Data Bloom

Fuzzy Matching

Every enterprise has data. And that data is not always complete, specific, or compliant to a standard. Raw data is collected in the data lake, but recurrent mistakes happen. Periodically, we need to curate the lake by matching raw data, avoiding duplicates, and linking records to a master standard.

For example, restaurant data at http://www.cs.utexas.edu/users/ml/riddle/data.html from two different sources, have duplicates.

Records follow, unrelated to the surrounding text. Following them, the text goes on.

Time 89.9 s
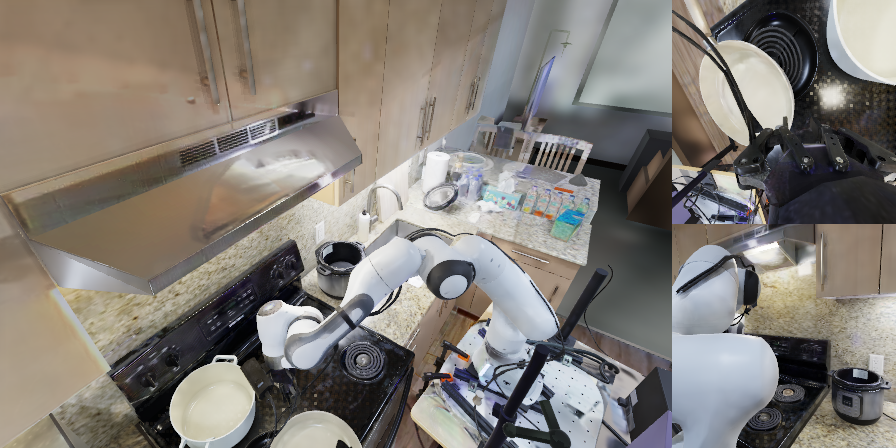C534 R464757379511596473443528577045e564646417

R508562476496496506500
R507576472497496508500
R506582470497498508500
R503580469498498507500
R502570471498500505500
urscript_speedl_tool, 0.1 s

But since the two record-sets come from two different vendors, we have the responsibility to remove the duplicates.

Data

The input data is in ARFF (Weka) format. The data is from two vendors -- Zagat and Fodor -- but merged into a single file.

In [9]:
# Read ARFF data
import arff

zf_data = arff.load(open('fz.arff', 'rb'))

# Read ARFF as Pandas frame
zf_pd = pd.DataFrame.from_records(
    zf_data['data'], columns=map(lambda x: x[0], zf_data['attributes'])).drop(
        'class', axis=1)

# Create a tracking ID for each entry
zf_pd['record_id'] = zf_pd.index

# Display Data
display(zf_pd)
name addr city phone type record_id
0 arnie morton's of chicago 435 s. la cienega blv. los angeles 310/246-1501 american 0
1 arnie morton's of chicago 435 s. la cienega blvd. los angeles 310-246-1501 steakhouses 1
2 art's delicatessen 12224 ventura blvd. studio city 818/762-1221 american 2
... ... ... ... ... ... ...
861 tu lan 8 sixth st. san francisco 415-626-0927 vietnamese 861
862 vicolo pizzeria 201 ivy st. san francisco 415-863-2382 pizza 862
863 wa-ha-ka oaxaca mexican grill 2141 polk st. san francisco 415-775-1055 mexican 863

864 rows × 6 columns

Curate

The data is raw. Let us curate some of these fields to a cleaner form so we can compare all records.

In [10]:
# Given a irregular address with non canonical names like street, road etc to St, Rd etc.
# Also reformat the order of the address components.
from streetaddress import StreetAddressFormatter, StreetAddressParser
addr_parser = StreetAddressParser()
addr_formatter = StreetAddressFormatter()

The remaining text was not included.